MODEL_FILE = os.getenv('MODEL_FILE', 'model.pkl')
DV_FILE = os.getenv('DV_FILE', 'dv_simple_linreg.pkl')
MONGODB_ADDRESS = os.getenv('MONGODB_ADDRESS', 'mongodb://127.0.0.1:27017')
EVIDENTLY_SERVICE_ADDRESS = os.getenv('EVIDENTLY_SERVICE', 'http://127.0.0.1:5000')

mongo_client = MongoClient(MONGODB_ADDRESS)
db = mongo_client.get_database('prediction_service')
collection = db.get_collection('data')

with open(DV_FILE, 'rb') as f_in:
    dv = pickle.load(f_in)

with open(MODEL_FILE, 'rb') as f_in:
    lr = pickle.load(f_in)

def predict_features(features):
    X = dv.transform(features)

    return round(lr.predict(X)[0])

def save_to_db(record, prediction):
    rec = record.copy()
    rec['prediction'] = prediction
    collection.insert_one(rec)

def save_to_evidently_service(record, prediction):
    rec = record.copy()
    rec['prediction'] = prediction
    requests.post(f"{EVIDENTLY_SERVICE_ADDRESS}/iterate/taxi", json=rec)

app = Flask('duration')

@app.route('/predict',methods=['POST'])

def predict():
    ride = request.get_json()

    features = preprocess_dict(ride)

    #return features
    pred_init = predict_features(features)
    print("Finished backend prediction")

    return_dict = {'duration_init': pred_init}

    save_to_db(ride, pred_init)
    save_to_evidently_service(ride, pred_init)

    return jsonify(return_dict)
    
if __name__ == '__main__':
    app.run(debug=True, host='localhost', port=9696)

The prediction service app's Docker container (see week4 notes) will be contained in a subfolder named prediction_services. This will be our first container.

Evidently Service:

The backend sends data to the Evidently Service to calculate metrics. The resulting metrics are then logged into a PrometheusDB which will be accessed by Grafana to create a Dashboard.

For the Evidently Service container, we use the files provided by instructors.

We also need some parquet files beforehand. These are packaged in the prepare.py file.

The Evidently Service is primarly composed of the Monitoring Service. Itself calling the different monitors provided by Evidently to assess the quality of the model, such as Data Drift, Data Quality...etc. We then call the iterate method of the Monitoring Service class to calculate the different metrics, and push the metrics to the PrometheusDB (each metric in its own "Gauge" object) for the Grafana dashboard.

Evidently takes certain parameters for initialization. Chief among which:

  • use_reference and dataset_path: for the reference dataset; Mandatory for certain metrics like Data Drift
  • window_size: The data window for which the metrics are calculated; The larger it is, the more past values are used

Each Dataset used in Evidently also needs some parameters; Namely column_mapping which tells Evidently which columns are numerical/categorical/...

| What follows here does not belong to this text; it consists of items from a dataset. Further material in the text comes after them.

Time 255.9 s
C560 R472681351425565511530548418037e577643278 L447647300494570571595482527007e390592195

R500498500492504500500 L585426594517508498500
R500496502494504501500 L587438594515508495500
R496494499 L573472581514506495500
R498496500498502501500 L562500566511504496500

All these parameters are taken into Evidently via a config.yaml file. The Evidently Service proper is called through a Flask API after the Service is initialized. Each time a new value is output, a JSON is sent to iterate/[dataset name](ex: localhost:8085/iterate/taxi) and is ran through the Service.

MongoDB, Prometheus and Grafana services:

For Prometheus and Grafana we use configurations provided by the instructors. While for the MongoDB container, we use the container on DockerHub.

The dashboards created by Evidently are also configured via the files given by the instructors.

Implementing Batch Learning:

(See prefect_example.py)

In Batch Learning, we periodically run a service and create an HTML report.

  1. The service reads the data from MongoDB
  2. Updates the data with the target row
  3. Runs the model over the reference data
  4. Runs the metrics over the data from MongoDB using the reference data [as reference]
  5. Creates Dashboards
  6. Inserts the resulting metrics to MongoDB
  7. Saves the HTML report

This is all wrapped in a Prefect flow (See week3), preferably in a deployment environment to automate it to run periodically.